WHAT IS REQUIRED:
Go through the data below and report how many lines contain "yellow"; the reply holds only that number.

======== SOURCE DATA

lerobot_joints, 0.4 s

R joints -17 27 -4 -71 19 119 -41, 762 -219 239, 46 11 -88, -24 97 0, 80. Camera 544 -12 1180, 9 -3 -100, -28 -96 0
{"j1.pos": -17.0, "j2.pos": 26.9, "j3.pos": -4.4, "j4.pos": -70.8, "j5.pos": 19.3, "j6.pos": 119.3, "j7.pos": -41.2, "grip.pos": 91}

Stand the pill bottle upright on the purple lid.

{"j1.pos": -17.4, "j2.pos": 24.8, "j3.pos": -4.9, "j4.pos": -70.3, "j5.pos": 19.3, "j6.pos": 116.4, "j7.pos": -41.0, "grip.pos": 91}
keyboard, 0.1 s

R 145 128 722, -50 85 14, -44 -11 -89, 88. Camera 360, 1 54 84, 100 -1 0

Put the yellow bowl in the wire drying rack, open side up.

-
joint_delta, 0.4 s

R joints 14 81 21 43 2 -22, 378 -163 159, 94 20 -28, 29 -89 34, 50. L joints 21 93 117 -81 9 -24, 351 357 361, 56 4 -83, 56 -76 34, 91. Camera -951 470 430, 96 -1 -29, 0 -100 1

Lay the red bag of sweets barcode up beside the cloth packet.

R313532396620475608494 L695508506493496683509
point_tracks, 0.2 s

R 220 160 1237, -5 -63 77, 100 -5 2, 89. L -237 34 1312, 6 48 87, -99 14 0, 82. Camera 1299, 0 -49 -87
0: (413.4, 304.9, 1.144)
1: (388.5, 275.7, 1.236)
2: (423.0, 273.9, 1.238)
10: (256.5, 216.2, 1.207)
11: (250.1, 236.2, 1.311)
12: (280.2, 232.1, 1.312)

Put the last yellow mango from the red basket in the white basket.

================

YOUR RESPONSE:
2